The K–M Survival estimates, MI, IPW and DR-IPW strategies work optimally in scenarios where efficacy is not 100% or 0%. When analyzing data with 100% or 0% efficacy, the analysis and reporting of such data results in a significant statistical dilemma when missing outcome data exists. We focus on how to address this problem when applying the K–M method to estimate the cure rates.

3. Here is a hypothetical example: Data simulation and analysis results

The data was simulated in excel (Supplementary appendix) and imported into Stata 16 for analysis. Hypothetically, 200 participants are randomized into two arms of a Malaria efficacy trial. The primary endpoint is defined as the day 42 PCR corrected efficacy. The data set for demonstration was simulated as follows. A set of 100 individuals containing four variables ID, treatment (0 or 1), outcome (0 = success, 1 = failure) and time which was day of outcome measurement were simulated for one arm. There are no failures in this treatment arm with 100 individuals by the end of the trial follow-up period. The outcome variable was recorded as a 0 for all individuals in this arm. Another set of 100 individuals was simulated as the second treatment arm. In this arm, there are five failures with three individuals failing at days 14, 21, 35 respectively and two individuals failing at day 28 (Supplementary appendix). As shown in Table 1, treatment 0, the K–M estimate of the day 42 cure rate (with 95%CI) is 95.0% (88.4%, 97.9%). On the other hand, in treatment 1, the K–M estimate of the day 42 cure rate is not estimated because the cure rate is 100%.

Table 1. Day 42 efficacy estimates by treatment group using the Kaplan–Meier survival method

Note: The analysis was done in Stata 16.

4. Proposed analysis approaches

The following may be plausible ways of addressing this analysis dilemma: (a) In order to address the problem faced when using the K–M for samples with 100% cure rate, we could report the K–M efficacy estimates as the main measure to be reported. Since the K–M estimates will be 100%, it remains true that efficacy estimate from the K–M will be exactly the same as that of the simple proportion. Therefore, the binomial exact confidence intervals provide valid confidence intervals for the K–M cure rates. Thus, the K–M efficacy estimate could be reported together with the binomial exact confidence interval.

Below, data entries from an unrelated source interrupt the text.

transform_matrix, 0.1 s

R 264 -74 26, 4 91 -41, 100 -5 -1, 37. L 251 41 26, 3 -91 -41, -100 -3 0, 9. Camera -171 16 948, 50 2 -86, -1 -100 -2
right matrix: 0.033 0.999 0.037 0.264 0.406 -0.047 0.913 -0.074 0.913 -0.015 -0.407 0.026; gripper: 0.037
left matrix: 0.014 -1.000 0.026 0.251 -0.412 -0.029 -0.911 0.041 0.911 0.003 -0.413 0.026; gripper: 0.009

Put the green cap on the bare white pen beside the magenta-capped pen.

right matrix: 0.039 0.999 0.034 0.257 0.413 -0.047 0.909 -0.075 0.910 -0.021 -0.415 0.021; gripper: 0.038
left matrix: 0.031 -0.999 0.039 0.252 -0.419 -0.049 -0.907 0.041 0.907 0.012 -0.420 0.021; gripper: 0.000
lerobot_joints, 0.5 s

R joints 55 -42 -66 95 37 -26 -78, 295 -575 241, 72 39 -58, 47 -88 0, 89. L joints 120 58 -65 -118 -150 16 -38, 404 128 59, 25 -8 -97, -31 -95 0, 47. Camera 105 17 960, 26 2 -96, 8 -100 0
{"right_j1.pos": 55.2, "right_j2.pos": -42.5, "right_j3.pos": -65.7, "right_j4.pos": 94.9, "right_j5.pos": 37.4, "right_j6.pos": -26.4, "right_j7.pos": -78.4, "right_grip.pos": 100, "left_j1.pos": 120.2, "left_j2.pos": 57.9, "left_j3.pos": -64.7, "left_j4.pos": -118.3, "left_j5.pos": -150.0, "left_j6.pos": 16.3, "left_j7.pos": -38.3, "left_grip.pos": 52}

The advantage of this is that the binomial exact methods can be used to obtain the confidence intervals for the efficacy when the cure rate is 100% or 0%.

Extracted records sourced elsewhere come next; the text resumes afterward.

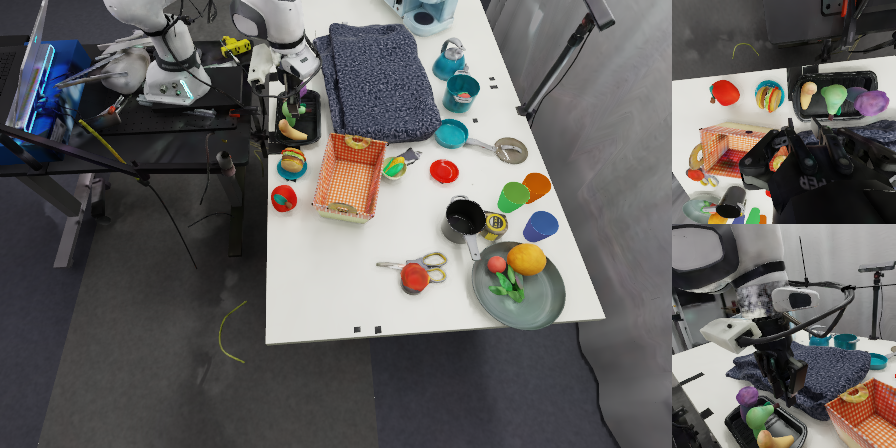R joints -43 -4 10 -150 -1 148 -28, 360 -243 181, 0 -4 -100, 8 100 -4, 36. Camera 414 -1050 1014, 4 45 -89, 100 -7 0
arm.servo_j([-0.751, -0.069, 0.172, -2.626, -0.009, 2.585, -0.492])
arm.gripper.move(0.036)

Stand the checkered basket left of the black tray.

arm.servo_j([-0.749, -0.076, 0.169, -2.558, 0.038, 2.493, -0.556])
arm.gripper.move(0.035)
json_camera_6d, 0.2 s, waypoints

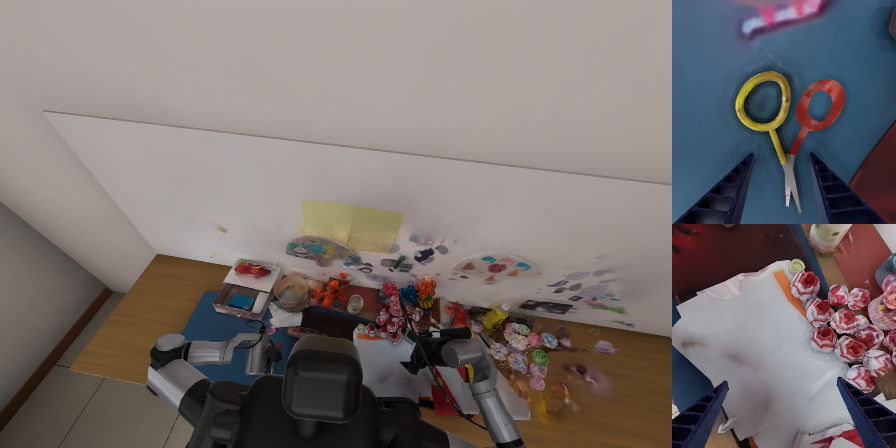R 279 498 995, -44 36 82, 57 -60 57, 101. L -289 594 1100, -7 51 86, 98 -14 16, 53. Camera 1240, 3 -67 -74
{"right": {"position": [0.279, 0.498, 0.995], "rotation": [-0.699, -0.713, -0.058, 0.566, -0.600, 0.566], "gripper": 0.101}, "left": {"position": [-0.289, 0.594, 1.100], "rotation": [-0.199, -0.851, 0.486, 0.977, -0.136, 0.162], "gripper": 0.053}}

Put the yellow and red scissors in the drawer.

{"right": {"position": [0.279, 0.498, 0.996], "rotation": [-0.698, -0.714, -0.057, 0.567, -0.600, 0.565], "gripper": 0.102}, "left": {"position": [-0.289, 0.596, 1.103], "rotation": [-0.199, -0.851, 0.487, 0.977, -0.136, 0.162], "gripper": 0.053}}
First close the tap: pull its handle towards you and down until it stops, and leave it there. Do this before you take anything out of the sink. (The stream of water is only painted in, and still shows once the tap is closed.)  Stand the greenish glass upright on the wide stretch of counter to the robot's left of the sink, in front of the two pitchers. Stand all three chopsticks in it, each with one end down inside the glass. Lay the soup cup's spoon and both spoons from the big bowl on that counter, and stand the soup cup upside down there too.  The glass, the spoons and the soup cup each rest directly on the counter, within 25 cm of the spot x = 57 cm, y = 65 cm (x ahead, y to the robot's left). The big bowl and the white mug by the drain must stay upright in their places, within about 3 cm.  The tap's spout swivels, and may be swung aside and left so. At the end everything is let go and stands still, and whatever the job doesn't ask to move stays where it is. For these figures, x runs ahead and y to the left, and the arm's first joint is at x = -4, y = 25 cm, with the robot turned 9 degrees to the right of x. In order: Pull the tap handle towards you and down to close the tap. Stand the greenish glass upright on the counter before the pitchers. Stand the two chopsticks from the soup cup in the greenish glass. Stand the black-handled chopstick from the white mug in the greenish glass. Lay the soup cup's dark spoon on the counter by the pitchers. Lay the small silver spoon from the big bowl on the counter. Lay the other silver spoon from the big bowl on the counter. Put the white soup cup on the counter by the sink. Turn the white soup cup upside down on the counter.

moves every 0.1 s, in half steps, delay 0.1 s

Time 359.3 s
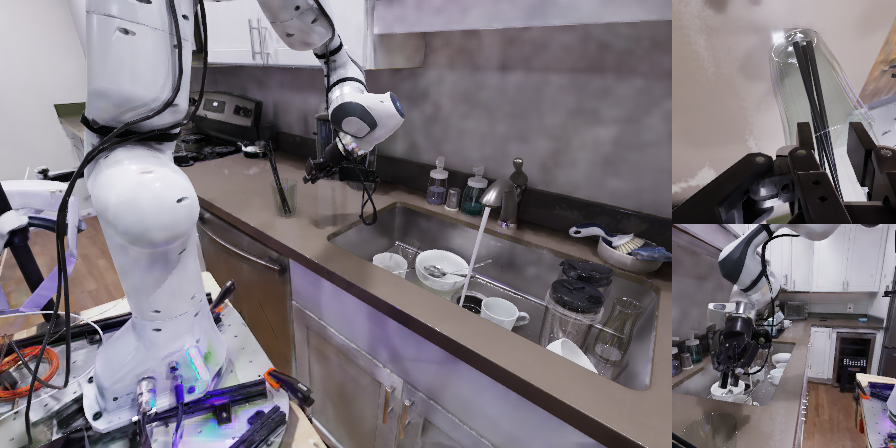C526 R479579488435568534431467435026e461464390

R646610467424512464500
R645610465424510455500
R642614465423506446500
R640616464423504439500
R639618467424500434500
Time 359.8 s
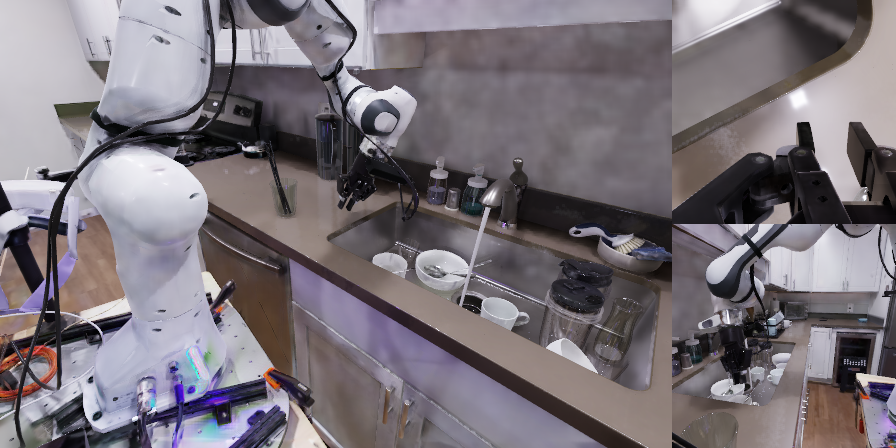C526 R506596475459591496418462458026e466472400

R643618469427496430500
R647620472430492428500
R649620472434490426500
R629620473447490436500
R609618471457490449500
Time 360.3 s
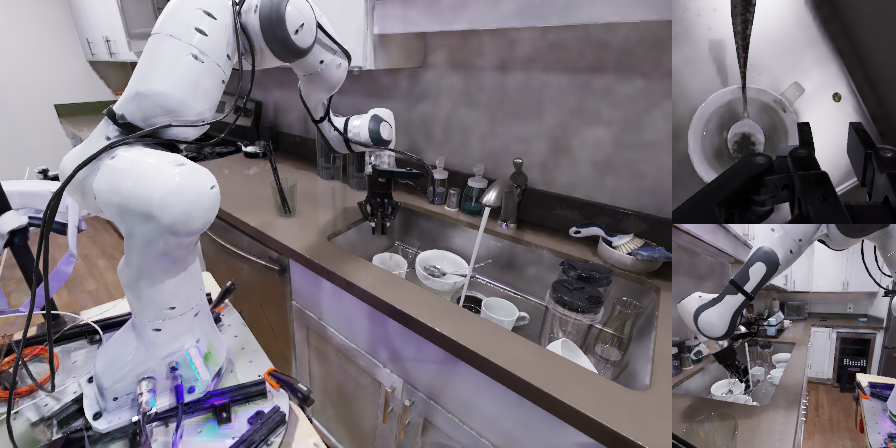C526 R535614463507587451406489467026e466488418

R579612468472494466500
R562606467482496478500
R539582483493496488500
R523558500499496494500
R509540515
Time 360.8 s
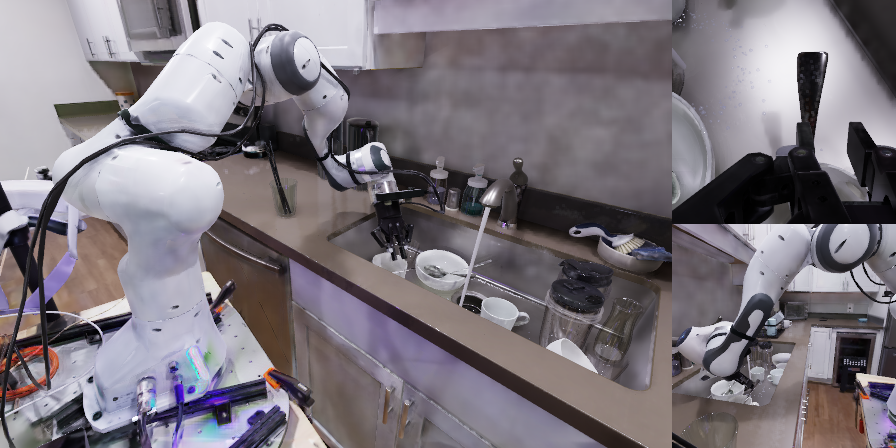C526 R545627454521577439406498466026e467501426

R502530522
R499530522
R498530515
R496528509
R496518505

Now if we go back to the hypothetical study above and use the binomial exact method to get the day 42 cure rates, the efficacy is 100% 95% (96.4%, 100%) for treatment 1, (Table 2).

Table 2. Day 42 efficacy estimates by treatment group using the binomial exact calculation method

Note: The analysis is done in Stata 16.

^a One-sided, 97.5% confidence interval.

Our recommendation would be to use this approach as much as possible. (b) The second approach may be to use the K–M method to estimate efficacy without associated confidence intervals as the confidence intervals cannot be computed. Comparisons based on p-values may be performed using the different variations of the Logrank test. The unfortunate thing about this second approach is that uncertainty of the efficacy estimates is not reflected due to missing confidence intervals. In addition, the Logrank test is not robust in this case for the reasons given above compared to using Fisher’s exact test.